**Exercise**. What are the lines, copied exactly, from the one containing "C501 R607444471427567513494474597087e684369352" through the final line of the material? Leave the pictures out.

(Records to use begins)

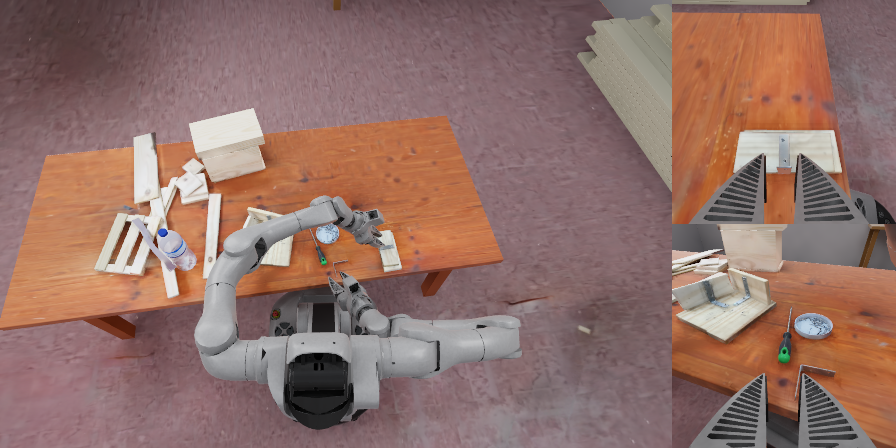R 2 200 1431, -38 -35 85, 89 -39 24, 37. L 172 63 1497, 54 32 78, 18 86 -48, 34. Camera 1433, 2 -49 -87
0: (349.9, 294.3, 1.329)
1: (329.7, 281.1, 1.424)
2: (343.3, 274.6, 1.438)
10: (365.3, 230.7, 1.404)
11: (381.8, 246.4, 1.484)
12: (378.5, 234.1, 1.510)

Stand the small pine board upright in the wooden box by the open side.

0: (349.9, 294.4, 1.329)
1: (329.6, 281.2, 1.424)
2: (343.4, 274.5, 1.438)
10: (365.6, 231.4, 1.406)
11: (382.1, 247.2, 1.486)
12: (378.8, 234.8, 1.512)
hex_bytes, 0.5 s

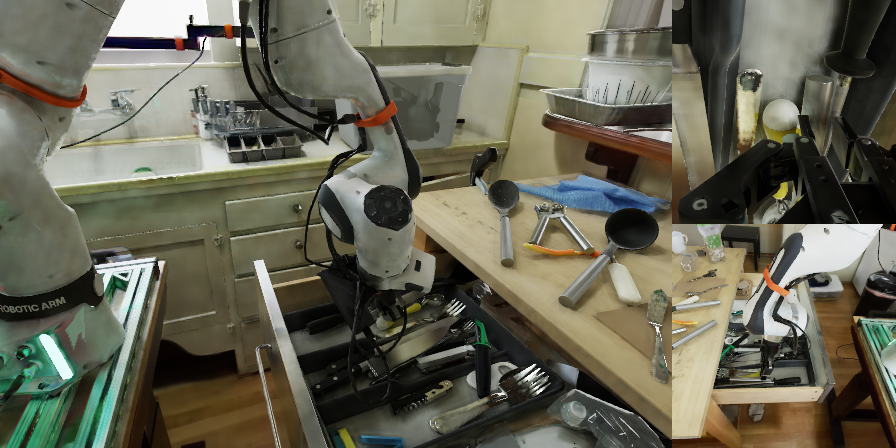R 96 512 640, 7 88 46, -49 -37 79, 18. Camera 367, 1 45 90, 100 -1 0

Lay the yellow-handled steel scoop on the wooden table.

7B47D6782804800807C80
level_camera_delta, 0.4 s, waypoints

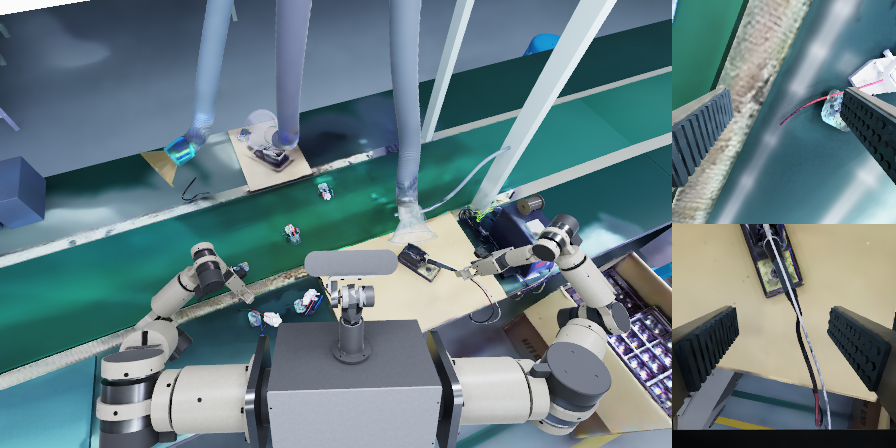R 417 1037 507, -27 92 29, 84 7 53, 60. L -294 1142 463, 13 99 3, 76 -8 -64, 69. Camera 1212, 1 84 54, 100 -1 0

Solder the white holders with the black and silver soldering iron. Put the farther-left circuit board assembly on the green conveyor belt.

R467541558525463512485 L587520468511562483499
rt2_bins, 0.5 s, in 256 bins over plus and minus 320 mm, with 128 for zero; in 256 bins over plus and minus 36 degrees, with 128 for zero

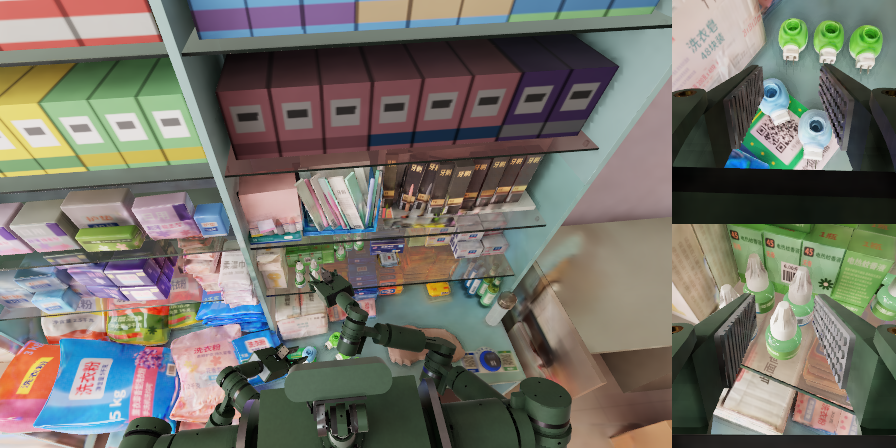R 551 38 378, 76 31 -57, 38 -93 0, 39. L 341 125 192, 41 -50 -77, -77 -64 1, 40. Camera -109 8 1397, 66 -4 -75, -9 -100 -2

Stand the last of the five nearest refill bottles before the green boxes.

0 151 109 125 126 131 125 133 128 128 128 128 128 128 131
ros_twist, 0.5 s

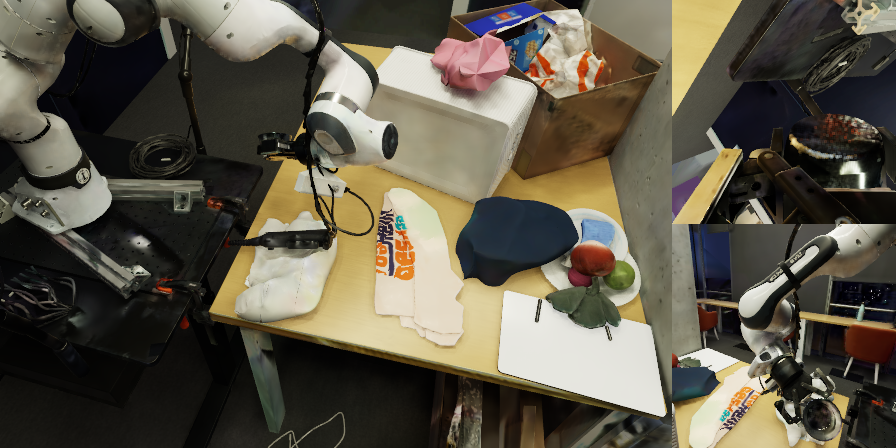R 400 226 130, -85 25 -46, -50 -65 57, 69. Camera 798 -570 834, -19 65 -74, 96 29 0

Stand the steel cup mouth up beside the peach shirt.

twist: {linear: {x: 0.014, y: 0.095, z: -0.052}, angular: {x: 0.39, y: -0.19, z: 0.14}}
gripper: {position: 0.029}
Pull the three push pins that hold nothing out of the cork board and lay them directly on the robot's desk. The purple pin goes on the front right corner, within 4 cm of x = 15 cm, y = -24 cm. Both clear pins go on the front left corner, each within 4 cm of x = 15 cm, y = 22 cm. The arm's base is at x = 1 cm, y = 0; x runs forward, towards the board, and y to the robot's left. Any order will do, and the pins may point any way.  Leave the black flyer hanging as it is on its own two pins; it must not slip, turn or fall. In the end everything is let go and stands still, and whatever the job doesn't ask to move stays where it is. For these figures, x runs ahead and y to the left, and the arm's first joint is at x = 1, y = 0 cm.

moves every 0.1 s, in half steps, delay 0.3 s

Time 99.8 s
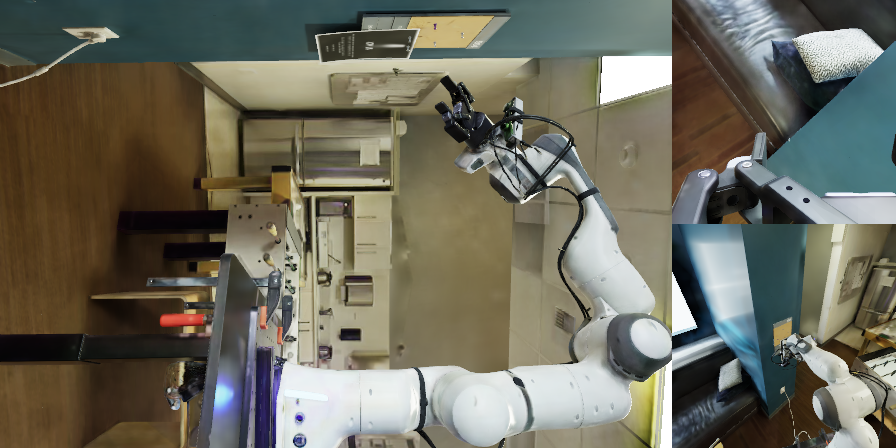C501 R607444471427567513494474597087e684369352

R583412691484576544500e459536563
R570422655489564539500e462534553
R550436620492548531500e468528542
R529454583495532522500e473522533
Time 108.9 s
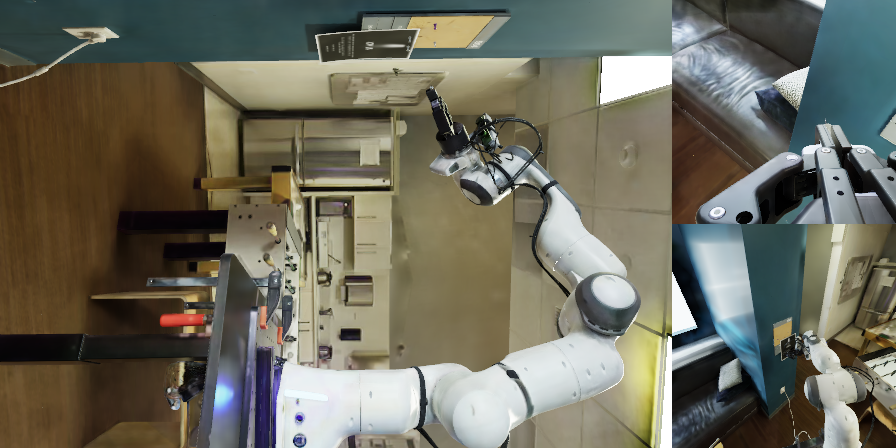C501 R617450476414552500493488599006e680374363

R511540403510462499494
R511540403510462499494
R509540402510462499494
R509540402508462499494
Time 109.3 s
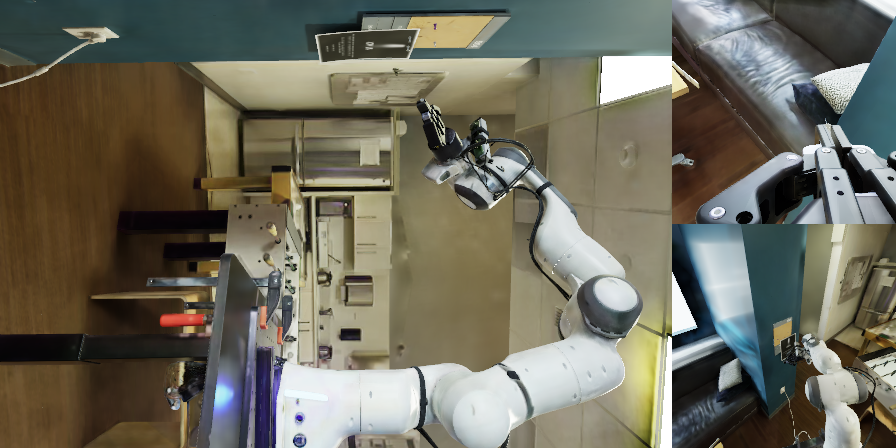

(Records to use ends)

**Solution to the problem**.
C501 R607444471427567513494474597087e684369352

R583412691484576544500e459536563
R570422655489564539500e462534553
R550436620492548531500e468528542
R529454583495532522500e473522533
Time 108.9 s
C501 R617450476414552500493488599006e680374363

R511540403510462499494
R511540403510462499494
R509540402510462499494
R509540402508462499494
Time 109.3 s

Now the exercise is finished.